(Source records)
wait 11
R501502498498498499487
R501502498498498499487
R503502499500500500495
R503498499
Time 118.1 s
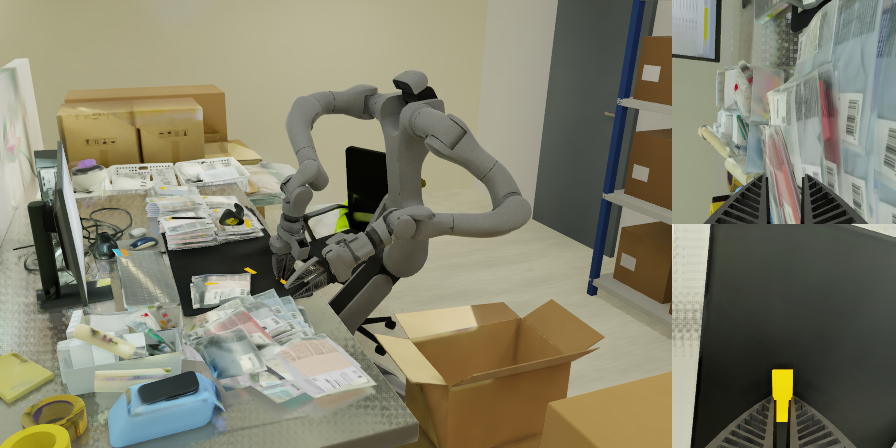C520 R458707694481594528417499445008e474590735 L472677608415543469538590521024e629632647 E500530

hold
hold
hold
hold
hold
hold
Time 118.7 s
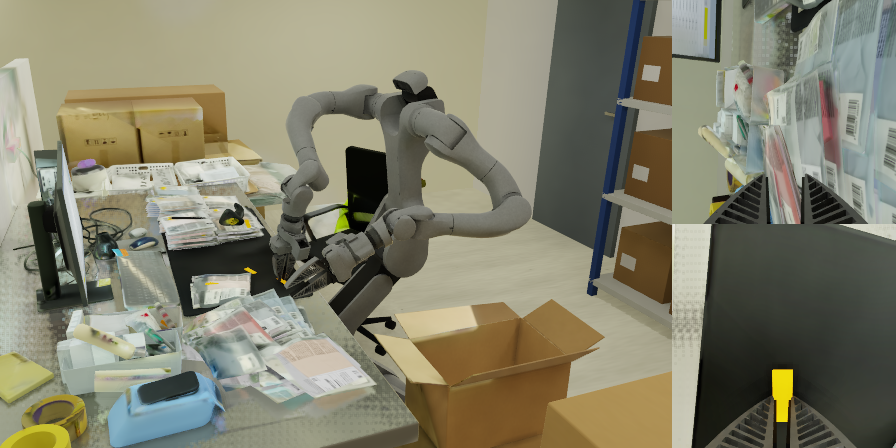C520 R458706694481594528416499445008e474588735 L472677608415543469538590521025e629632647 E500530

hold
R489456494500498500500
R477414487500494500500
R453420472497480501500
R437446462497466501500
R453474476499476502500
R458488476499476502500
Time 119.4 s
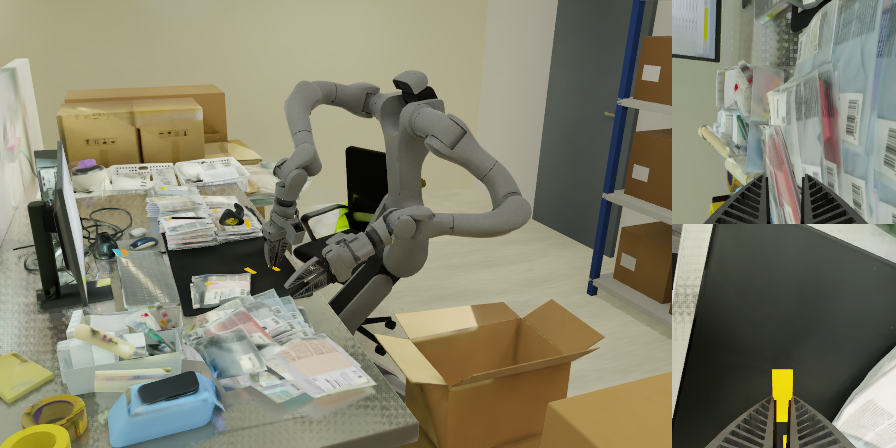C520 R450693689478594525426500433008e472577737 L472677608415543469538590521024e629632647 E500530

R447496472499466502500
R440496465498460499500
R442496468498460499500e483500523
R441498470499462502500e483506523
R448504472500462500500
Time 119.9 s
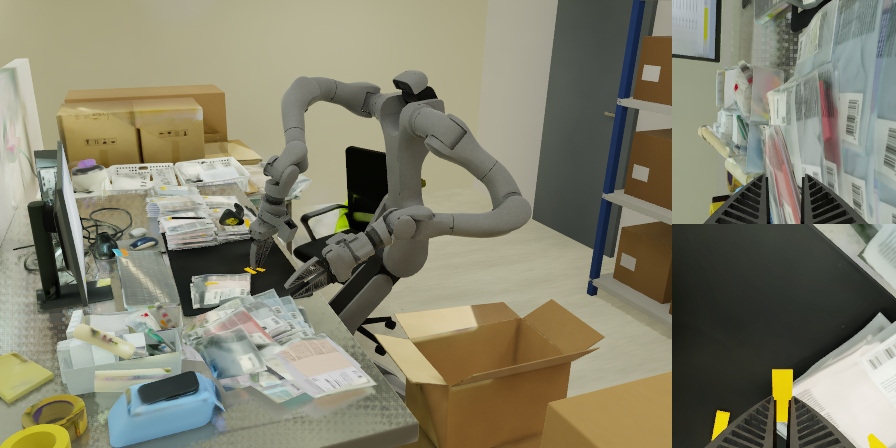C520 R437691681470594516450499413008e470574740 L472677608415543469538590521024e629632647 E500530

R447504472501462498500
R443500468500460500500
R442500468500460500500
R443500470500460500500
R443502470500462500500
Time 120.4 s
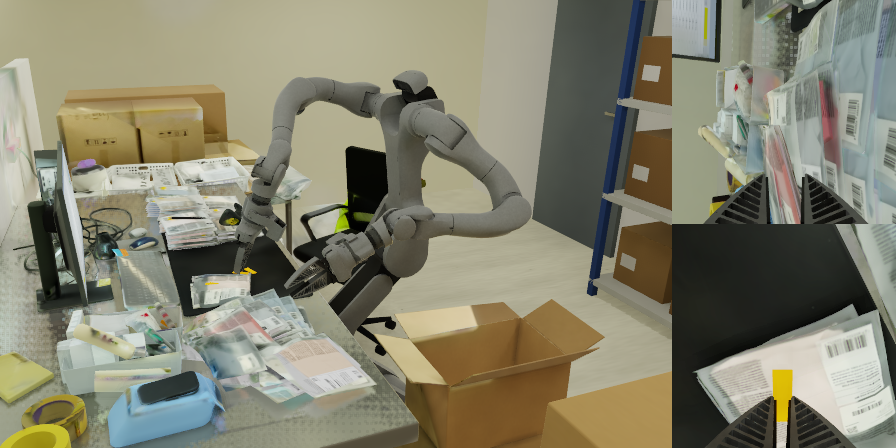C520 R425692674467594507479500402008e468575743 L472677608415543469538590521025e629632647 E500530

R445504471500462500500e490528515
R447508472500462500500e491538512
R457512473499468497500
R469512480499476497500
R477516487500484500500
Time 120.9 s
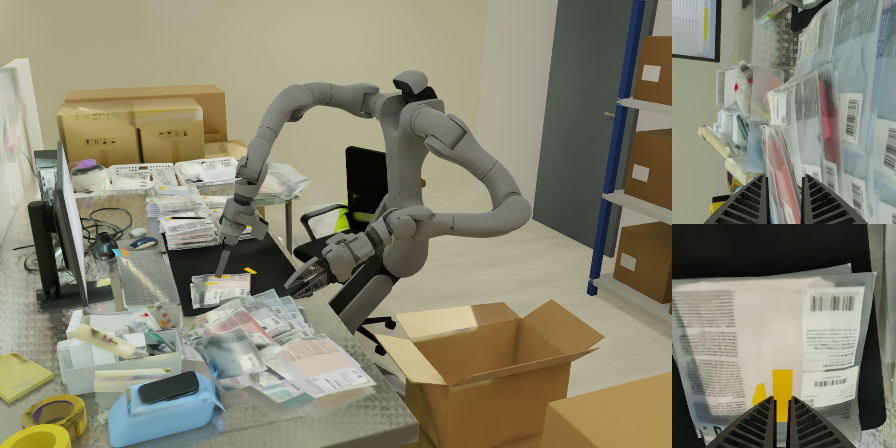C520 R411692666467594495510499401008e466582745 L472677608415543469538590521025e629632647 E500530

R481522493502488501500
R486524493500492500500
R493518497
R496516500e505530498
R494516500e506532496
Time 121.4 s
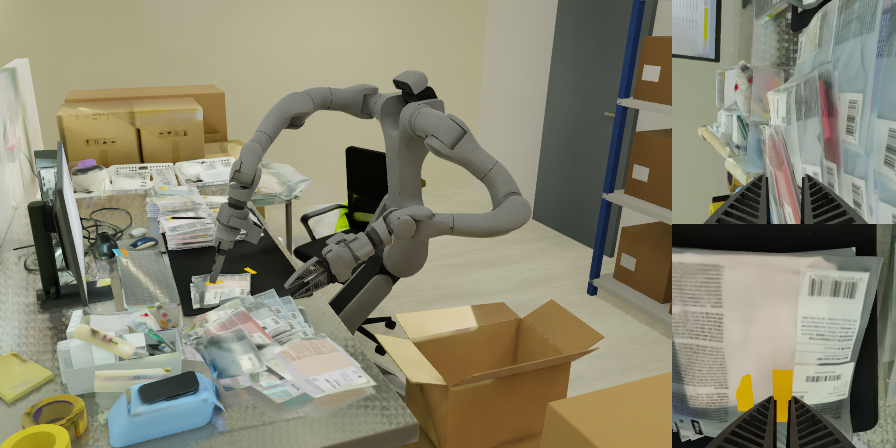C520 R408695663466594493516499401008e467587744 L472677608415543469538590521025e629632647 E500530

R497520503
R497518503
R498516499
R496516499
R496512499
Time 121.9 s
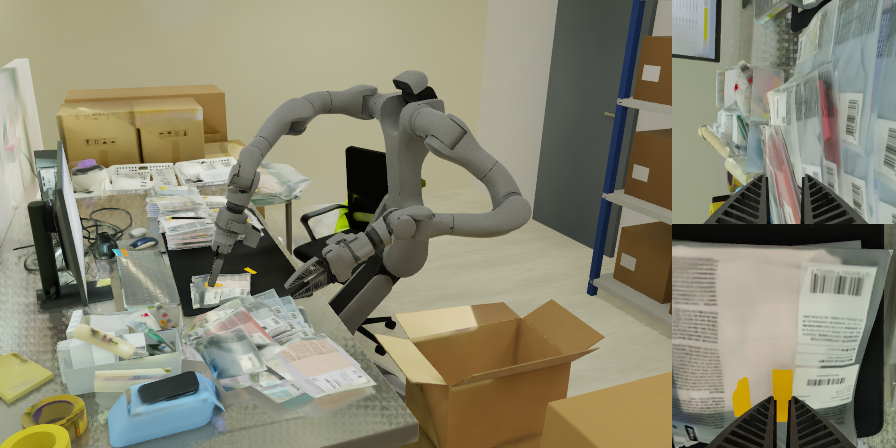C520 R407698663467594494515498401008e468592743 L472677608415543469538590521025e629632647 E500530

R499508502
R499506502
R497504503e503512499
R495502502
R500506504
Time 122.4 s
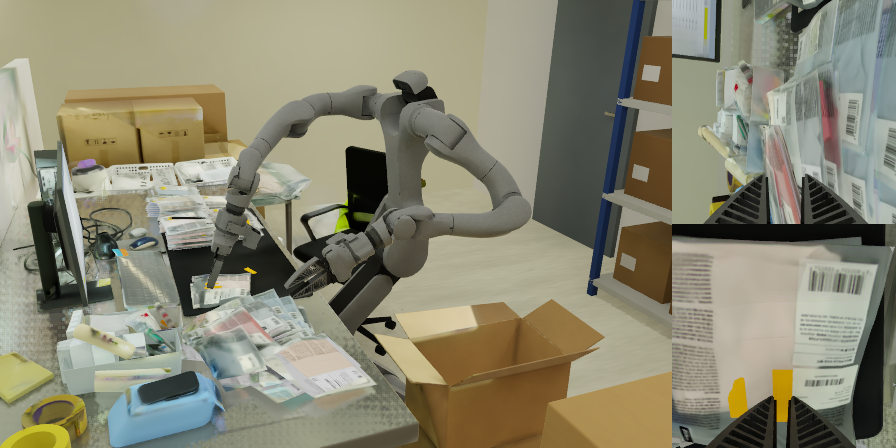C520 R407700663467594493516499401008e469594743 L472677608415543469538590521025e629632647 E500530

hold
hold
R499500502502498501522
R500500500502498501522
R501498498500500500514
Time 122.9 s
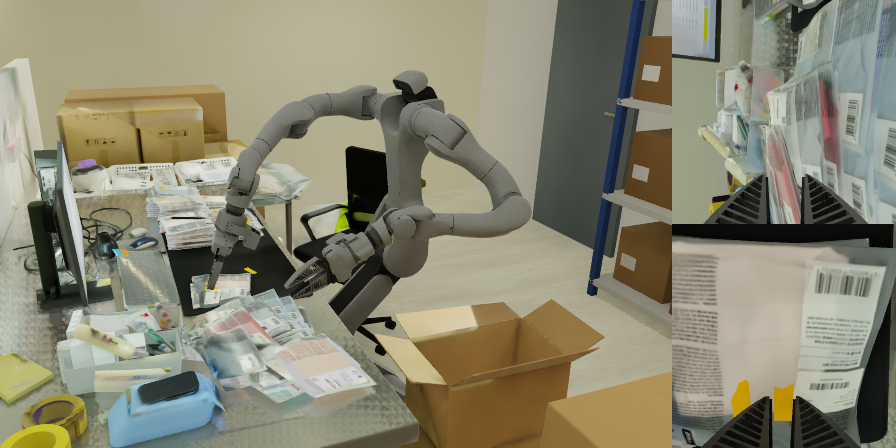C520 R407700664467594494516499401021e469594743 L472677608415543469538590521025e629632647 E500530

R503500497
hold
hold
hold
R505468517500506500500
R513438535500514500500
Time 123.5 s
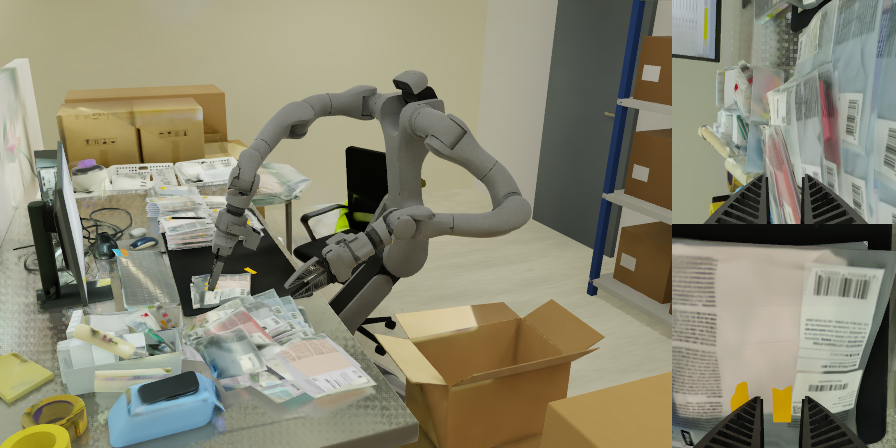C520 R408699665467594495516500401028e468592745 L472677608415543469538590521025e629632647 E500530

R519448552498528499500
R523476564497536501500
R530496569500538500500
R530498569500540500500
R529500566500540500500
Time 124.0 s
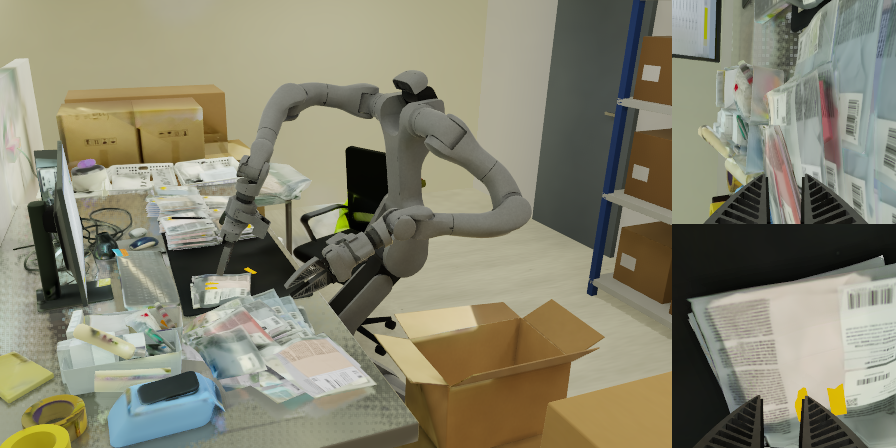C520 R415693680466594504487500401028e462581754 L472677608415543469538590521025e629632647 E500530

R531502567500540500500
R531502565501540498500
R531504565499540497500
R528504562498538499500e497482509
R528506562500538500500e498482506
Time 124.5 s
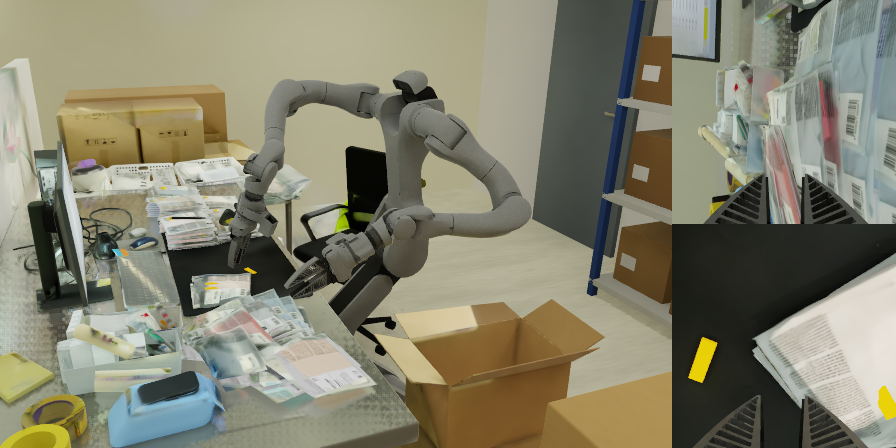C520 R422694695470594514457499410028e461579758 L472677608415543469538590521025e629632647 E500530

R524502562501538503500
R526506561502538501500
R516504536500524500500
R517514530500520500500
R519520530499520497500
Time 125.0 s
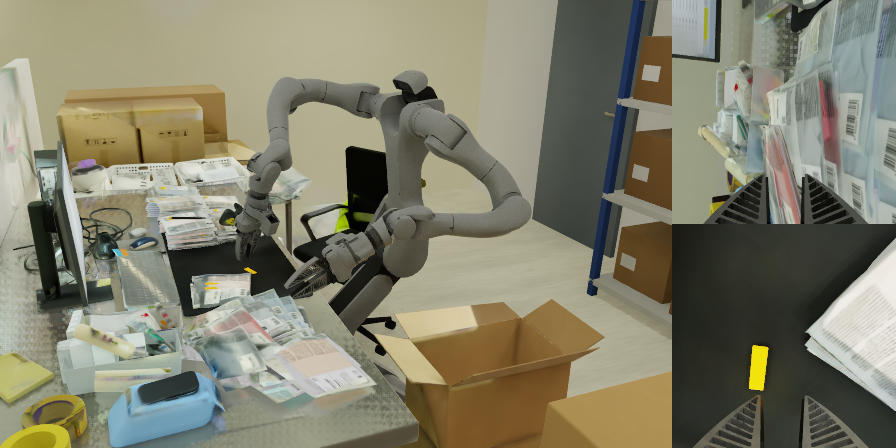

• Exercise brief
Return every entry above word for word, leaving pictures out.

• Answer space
wait 11
R501502498498498499487
R501502498498498499487
R503502499500500500495
R503498499
Time 118.1 s
C520 R458707694481594528417499445008e474590735 L472677608415543469538590521024e629632647 E500530

hold
hold
hold
hold
hold
hold
Time 118.7 s
C520 R458706694481594528416499445008e474588735 L472677608415543469538590521025e629632647 E500530

hold
R489456494500498500500
R477414487500494500500
R453420472497480501500
R437446462497466501500
R453474476499476502500
R458488476499476502500
Time 119.4 s
C520 R450693689478594525426500433008e472577737 L472677608415543469538590521024e629632647 E500530

R447496472499466502500
R440496465498460499500
R442496468498460499500e483500523
R441498470499462502500e483506523
R448504472500462500500
Time 119.9 s
C520 R437691681470594516450499413008e470574740 L472677608415543469538590521024e629632647 E500530

R447504472501462498500
R443500468500460500500
R442500468500460500500
R443500470500460500500
R443502470500462500500
Time 120.4 s
C520 R425692674467594507479500402008e468575743 L472677608415543469538590521025e629632647 E500530

R445504471500462500500e490528515
R447508472500462500500e491538512
R457512473499468497500
R469512480499476497500
R477516487500484500500
Time 120.9 s
C520 R411692666467594495510499401008e466582745 L472677608415543469538590521025e629632647 E500530

R481522493502488501500
R486524493500492500500
R493518497
R496516500e505530498
R494516500e506532496
Time 121.4 s
C520 R408695663466594493516499401008e467587744 L472677608415543469538590521025e629632647 E500530

R497520503
R497518503
R498516499
R496516499
R496512499
Time 121.9 s
C520 R407698663467594494515498401008e468592743 L472677608415543469538590521025e629632647 E500530

R499508502
R499506502
R497504503e503512499
R495502502
R500506504
Time 122.4 s
C520 R407700663467594493516499401008e469594743 L472677608415543469538590521025e629632647 E500530

hold
hold
R499500502502498501522
R500500500502498501522
R501498498500500500514
Time 122.9 s
C520 R407700664467594494516499401021e469594743 L472677608415543469538590521025e629632647 E500530

R503500497
hold
hold
hold
R505468517500506500500
R513438535500514500500
Time 123.5 s
C520 R408699665467594495516500401028e468592745 L472677608415543469538590521025e629632647 E500530

R519448552498528499500
R523476564497536501500
R530496569500538500500
R530498569500540500500
R529500566500540500500
Time 124.0 s
C520 R415693680466594504487500401028e462581754 L472677608415543469538590521025e629632647 E500530

R531502567500540500500
R531502565501540498500
R531504565499540497500
R528504562498538499500e497482509
R528506562500538500500e498482506
Time 124.5 s
C520 R422694695470594514457499410028e461579758 L472677608415543469538590521025e629632647 E500530

R524502562501538503500
R526506561502538501500
R516504536500524500500
R517514530500520500500
R519520530499520497500
Time 125.0 s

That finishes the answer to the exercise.